I decided then, and Colonel 64 [Kazimierz Rawicz] approved the idea, to develop a plan of eventual action based on four key objectives which we had identified.
This was due to the fact that in order to take over the camp in accordance with our work’s eventual aim, we needed to prepare detachments along parallel lines. One system for a workday operation. Another one for nighttime or days off when we were in our blocks, and this for the reason that we still were not living in blocks as complete kommandos. Thus there was one set of contacts, links and commanders during the workday, another on the blocks.
Therefore, the plan had to be based on an outline of essential objectives which required individual preparation.
It was then that the need to fill four command positions emerged.

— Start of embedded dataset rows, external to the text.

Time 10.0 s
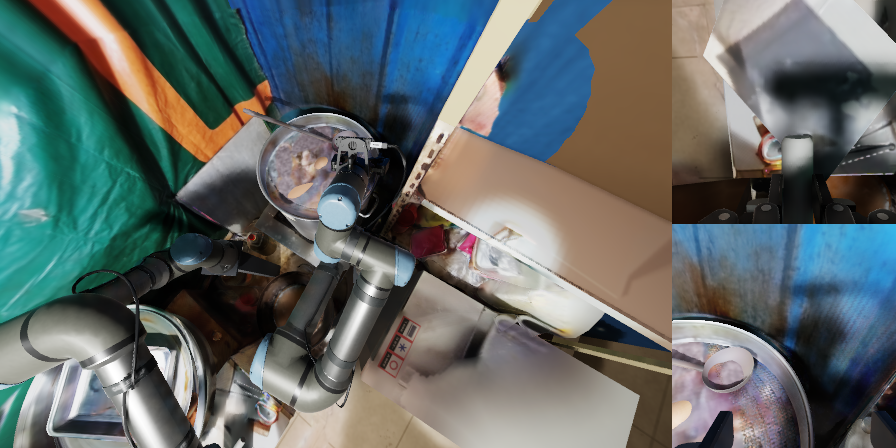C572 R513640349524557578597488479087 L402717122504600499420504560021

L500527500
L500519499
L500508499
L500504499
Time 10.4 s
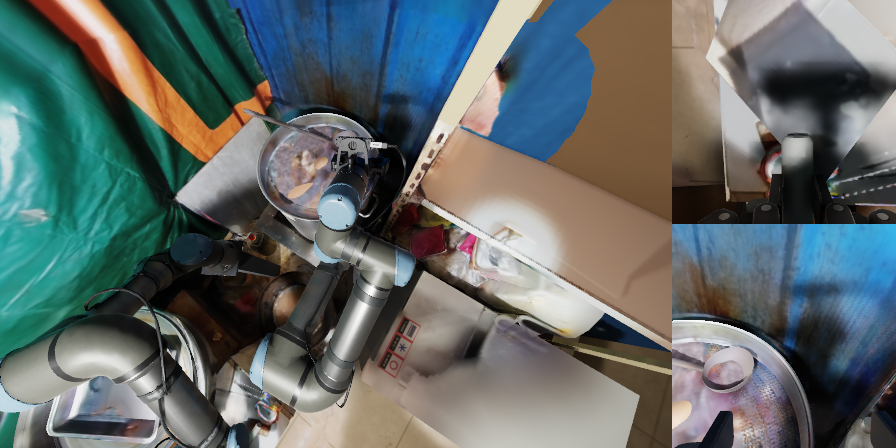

I proposed Captain46 60 [Stanisław Kazuba] for one of them, Captain 114 [Tadeusz Paolone] for the second one; Second Lieutenant 61 [Konstanty Piekarski] recommended First Lieutenant 115 [name unknown] for the third one and Captain 116 [Zygmunt Pawłowicz—in the camp as Julian Trzęsimiech] for the fourth one. Colonel 64 [Kazimierz Rawicz] and Major 85 [Zygmunt Bohdanowski] agreed with us.
Eventually, with the help of comrade 59 [Henryk Bartosiewicz] and after long discussions on the need for agreement, and the essential requirement to be able to stay silent even if one of us ended up in the bunker and was interrogated by the butchers of the political department, Colonel 23 [Aleksander Stawarz] and Lieutenant Colonel 24 [Karol Kumuniecki] join us.